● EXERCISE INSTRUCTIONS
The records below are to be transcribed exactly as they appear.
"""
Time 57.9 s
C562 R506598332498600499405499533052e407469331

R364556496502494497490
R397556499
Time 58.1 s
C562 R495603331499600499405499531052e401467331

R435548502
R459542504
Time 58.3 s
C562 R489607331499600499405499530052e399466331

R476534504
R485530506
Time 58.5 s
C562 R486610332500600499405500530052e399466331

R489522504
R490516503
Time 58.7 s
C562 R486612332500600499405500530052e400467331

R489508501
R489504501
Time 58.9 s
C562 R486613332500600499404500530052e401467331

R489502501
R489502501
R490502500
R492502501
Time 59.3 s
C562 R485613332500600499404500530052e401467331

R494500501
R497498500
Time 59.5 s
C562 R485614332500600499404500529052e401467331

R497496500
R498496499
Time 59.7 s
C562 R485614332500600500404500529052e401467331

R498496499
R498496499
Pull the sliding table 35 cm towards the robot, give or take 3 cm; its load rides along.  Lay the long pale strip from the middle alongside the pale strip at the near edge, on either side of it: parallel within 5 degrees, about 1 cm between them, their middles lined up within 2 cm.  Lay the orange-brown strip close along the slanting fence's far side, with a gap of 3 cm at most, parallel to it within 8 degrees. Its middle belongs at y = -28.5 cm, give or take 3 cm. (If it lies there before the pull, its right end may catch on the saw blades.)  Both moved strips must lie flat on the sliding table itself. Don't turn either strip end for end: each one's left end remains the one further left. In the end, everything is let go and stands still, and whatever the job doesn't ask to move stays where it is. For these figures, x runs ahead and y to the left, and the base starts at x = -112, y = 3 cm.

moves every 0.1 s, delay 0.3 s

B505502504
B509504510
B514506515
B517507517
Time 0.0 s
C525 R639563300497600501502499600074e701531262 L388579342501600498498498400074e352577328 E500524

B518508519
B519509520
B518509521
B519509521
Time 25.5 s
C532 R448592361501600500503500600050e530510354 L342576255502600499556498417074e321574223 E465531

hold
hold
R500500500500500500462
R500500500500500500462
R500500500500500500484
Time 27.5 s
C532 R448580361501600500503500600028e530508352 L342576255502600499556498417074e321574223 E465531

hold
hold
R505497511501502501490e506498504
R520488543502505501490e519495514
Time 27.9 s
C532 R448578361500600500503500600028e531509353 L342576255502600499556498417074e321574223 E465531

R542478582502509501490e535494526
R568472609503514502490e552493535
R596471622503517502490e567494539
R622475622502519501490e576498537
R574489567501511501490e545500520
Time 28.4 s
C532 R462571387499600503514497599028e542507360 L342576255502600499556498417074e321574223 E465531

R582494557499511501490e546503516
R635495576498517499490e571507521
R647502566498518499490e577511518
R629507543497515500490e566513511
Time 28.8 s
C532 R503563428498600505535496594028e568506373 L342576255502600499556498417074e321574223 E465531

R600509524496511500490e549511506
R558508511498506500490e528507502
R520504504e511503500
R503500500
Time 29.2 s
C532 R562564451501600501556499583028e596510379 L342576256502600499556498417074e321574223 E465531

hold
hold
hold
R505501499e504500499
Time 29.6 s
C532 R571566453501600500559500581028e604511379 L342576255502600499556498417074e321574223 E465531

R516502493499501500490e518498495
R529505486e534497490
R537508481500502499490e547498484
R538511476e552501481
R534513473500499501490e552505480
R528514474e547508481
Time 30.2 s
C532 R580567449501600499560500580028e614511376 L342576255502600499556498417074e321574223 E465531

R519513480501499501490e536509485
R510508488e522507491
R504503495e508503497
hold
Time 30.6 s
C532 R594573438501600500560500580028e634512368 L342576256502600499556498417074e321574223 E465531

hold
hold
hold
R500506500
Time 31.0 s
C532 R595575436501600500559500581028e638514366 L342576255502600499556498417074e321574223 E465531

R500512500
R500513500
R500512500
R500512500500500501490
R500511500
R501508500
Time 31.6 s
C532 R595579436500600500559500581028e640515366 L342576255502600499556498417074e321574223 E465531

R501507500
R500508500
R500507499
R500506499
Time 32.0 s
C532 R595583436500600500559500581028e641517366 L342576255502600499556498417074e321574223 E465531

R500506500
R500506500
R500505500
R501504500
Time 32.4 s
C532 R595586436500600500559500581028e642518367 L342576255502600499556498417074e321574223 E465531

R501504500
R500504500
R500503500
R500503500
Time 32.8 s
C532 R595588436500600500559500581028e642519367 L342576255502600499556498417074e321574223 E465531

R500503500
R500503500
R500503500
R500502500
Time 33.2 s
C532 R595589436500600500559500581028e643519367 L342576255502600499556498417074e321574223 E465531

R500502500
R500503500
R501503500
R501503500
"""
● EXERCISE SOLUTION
Time 57.9 s
C562 R506598332498600499405499533052e407469331

R364556496502494497490
R397556499
Time 58.1 s
C562 R495603331499600499405499531052e401467331

R435548502
R459542504
Time 58.3 s
C562 R489607331499600499405499530052e399466331

R476534504
R485530506
Time 58.5 s
C562 R486610332500600499405500530052e399466331

R489522504
R490516503
Time 58.7 s
C562 R486612332500600499405500530052e400467331

R489508501
R489504501
Time 58.9 s
C562 R486613332500600499404500530052e401467331

R489502501
R489502501
R490502500
R492502501
Time 59.3 s
C562 R485613332500600499404500530052e401467331

R494500501
R497498500
Time 59.5 s
C562 R485614332500600499404500529052e401467331

R497496500
R498496499
Time 59.7 s
C562 R485614332500600500404500529052e401467331

R498496499
R498496499
Pull the sliding table 35 cm towards the robot, give or take 3 cm; its load rides along.  Lay the long pale strip from the middle alongside the pale strip at the near edge, on either side of it: parallel within 5 degrees, about 1 cm between them, their middles lined up within 2 cm.  Lay the orange-brown strip close along the slanting fence's far side, with a gap of 3 cm at most, parallel to it within 8 degrees. Its middle belongs at y = -28.5 cm, give or take 3 cm. (If it lies there before the pull, its right end may catch on the saw blades.)  Both moved strips must lie flat on the sliding table itself. Don't turn either strip end for end: each one's left end remains the one further left. In the end, everything is let go and stands still, and whatever the job doesn't ask to move stays where it is. For these figures, x runs ahead and y to the left, and the base starts at x = -112, y = 3 cm.

moves every 0.1 s, delay 0.3 s

B505502504
B509504510
B514506515
B517507517
Time 0.0 s
C525 R639563300497600501502499600074e701531262 L388579342501600498498498400074e352577328 E500524

B518508519
B519509520
B518509521
B519509521
Time 25.5 s
C532 R448592361501600500503500600050e530510354 L342576255502600499556498417074e321574223 E465531

hold
hold
R500500500500500500462
R500500500500500500462
R500500500500500500484
Time 27.5 s
C532 R448580361501600500503500600028e530508352 L342576255502600499556498417074e321574223 E465531

hold
hold
R505497511501502501490e506498504
R520488543502505501490e519495514
Time 27.9 s
C532 R448578361500600500503500600028e531509353 L342576255502600499556498417074e321574223 E465531

R542478582502509501490e535494526
R568472609503514502490e552493535
R596471622503517502490e567494539
R622475622502519501490e576498537
R574489567501511501490e545500520
Time 28.4 s
C532 R462571387499600503514497599028e542507360 L342576255502600499556498417074e321574223 E465531

R582494557499511501490e546503516
R635495576498517499490e571507521
R647502566498518499490e577511518
R629507543497515500490e566513511
Time 28.8 s
C532 R503563428498600505535496594028e568506373 L342576255502600499556498417074e321574223 E465531

R600509524496511500490e549511506
R558508511498506500490e528507502
R520504504e511503500
R503500500
Time 29.2 s
C532 R562564451501600501556499583028e596510379 L342576256502600499556498417074e321574223 E465531

hold
hold
hold
R505501499e504500499
Time 29.6 s
C532 R571566453501600500559500581028e604511379 L342576255502600499556498417074e321574223 E465531

R516502493499501500490e518498495
R529505486e534497490
R537508481500502499490e547498484
R538511476e552501481
R534513473500499501490e552505480
R528514474e547508481
Time 30.2 s
C532 R580567449501600499560500580028e614511376 L342576255502600499556498417074e321574223 E465531

R519513480501499501490e536509485
R510508488e522507491
R504503495e508503497
hold
Time 30.6 s
C532 R594573438501600500560500580028e634512368 L342576256502600499556498417074e321574223 E465531

hold
hold
hold
R500506500
Time 31.0 s
C532 R595575436501600500559500581028e638514366 L342576255502600499556498417074e321574223 E465531

R500512500
R500513500
R500512500
R500512500500500501490
R500511500
R501508500
Time 31.6 s
C532 R595579436500600500559500581028e640515366 L342576255502600499556498417074e321574223 E465531

R501507500
R500508500
R500507499
R500506499
Time 32.0 s
C532 R595583436500600500559500581028e641517366 L342576255502600499556498417074e321574223 E465531

R500506500
R500506500
R500505500
R501504500
Time 32.4 s
C532 R595586436500600500559500581028e642518367 L342576255502600499556498417074e321574223 E465531

R501504500
R500504500
R500503500
R500503500
Time 32.8 s
C532 R595588436500600500559500581028e642519367 L342576255502600499556498417074e321574223 E465531

R500503500
R500503500
R500503500
R500502500
Time 33.2 s
C532 R595589436500600500559500581028e643519367 L342576255502600499556498417074e321574223 E465531

R500502500
R500503500
R501503500
R501503500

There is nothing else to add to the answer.